I have two tibbles with a list of names and their scores on one of two tests. I want to merge these dataframes so each row consists of a name, and their scores on test one and test two.
df1<-tibble(person=c("Joe", "John", "Albert", "Joe", "John"), test_1=c(90, 91, 92,93, 94 ))
df2<-tibble(person=c("Joe", "John", "Albert", "Joe"), test_2=c(94, 70, 93,50))
df3<-inner_join(df1, df2, by="person")
I would like to get this:
df4<-tibble(person=c("Joe", "Albert", "Joe"), test_1=c(90, 92, 93), test_2=c(94, 93, 94)
However, when I run the first code block, I get four different rows for person "Joe" even though there are only two observations of "Joe" in each dataframe. I only want to "match" two persons with the same name (like "Joe") if their test scores are within five points of each other.

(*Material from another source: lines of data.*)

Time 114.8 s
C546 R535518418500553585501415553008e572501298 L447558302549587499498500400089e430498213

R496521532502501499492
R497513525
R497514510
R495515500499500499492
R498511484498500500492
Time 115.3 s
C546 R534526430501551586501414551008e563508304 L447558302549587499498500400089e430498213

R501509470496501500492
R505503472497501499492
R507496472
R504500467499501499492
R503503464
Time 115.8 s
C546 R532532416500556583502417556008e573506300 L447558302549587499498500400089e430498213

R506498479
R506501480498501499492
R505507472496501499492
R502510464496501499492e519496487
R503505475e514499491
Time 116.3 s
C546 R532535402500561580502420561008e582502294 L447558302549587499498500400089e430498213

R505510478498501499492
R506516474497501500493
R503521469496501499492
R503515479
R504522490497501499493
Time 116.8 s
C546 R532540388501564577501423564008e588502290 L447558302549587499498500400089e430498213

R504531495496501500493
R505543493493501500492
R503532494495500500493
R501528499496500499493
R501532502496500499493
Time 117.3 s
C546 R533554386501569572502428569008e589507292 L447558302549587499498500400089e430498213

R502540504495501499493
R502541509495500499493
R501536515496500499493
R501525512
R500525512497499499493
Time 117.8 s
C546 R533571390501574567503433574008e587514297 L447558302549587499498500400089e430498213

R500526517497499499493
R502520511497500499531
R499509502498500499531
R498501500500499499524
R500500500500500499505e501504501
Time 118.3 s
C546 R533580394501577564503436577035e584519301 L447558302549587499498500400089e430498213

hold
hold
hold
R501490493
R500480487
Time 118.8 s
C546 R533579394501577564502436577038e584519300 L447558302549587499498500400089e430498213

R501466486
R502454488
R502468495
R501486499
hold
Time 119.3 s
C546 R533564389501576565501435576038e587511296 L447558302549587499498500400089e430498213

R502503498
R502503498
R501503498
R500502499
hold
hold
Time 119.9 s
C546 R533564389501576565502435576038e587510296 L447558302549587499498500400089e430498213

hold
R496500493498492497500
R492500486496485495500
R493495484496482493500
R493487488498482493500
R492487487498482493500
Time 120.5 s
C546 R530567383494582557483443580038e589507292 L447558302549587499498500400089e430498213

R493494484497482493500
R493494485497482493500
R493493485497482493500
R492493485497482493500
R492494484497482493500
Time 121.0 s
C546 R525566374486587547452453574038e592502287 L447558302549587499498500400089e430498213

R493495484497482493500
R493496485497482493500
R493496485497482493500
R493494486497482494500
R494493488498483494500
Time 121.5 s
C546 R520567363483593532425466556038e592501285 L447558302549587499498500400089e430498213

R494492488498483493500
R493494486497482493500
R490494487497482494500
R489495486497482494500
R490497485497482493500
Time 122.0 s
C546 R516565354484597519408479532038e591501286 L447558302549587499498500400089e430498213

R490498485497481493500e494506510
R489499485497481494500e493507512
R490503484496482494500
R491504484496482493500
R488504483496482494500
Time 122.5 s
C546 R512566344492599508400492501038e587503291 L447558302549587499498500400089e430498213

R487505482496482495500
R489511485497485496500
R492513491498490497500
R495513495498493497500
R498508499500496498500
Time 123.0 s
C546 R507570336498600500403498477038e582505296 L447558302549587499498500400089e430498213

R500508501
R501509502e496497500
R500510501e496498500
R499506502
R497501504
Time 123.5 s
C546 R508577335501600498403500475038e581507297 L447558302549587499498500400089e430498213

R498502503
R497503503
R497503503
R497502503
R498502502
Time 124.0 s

Is there a way to do this? I would appreciate any help!
Note: I accidentally rollbacked this post when trying to edit, which removed someone's answer so I am reposting it. Very sorry to the person whose answer was removed!
Given your expected output then my original post would work. Just filter after doing a many-to-many join:
library(dplyr)
inner_join(df1, df2, by = "person", relationship = 'many-to-many') |>
filter(abs(test_1 - test_2) <= 5 | n() == 1, .by = person)
the .by
is doing the filter by person. So then n()
represents the number of rows within each by group. This additional condition is ensuring that rows with a one-to-one match will be returned no matter how far apart test_1
and test_2
are. For example, if Albert had a test_1 score of 92 and a test_2 score of 0 that row would not be filtered out because there is only one Albert.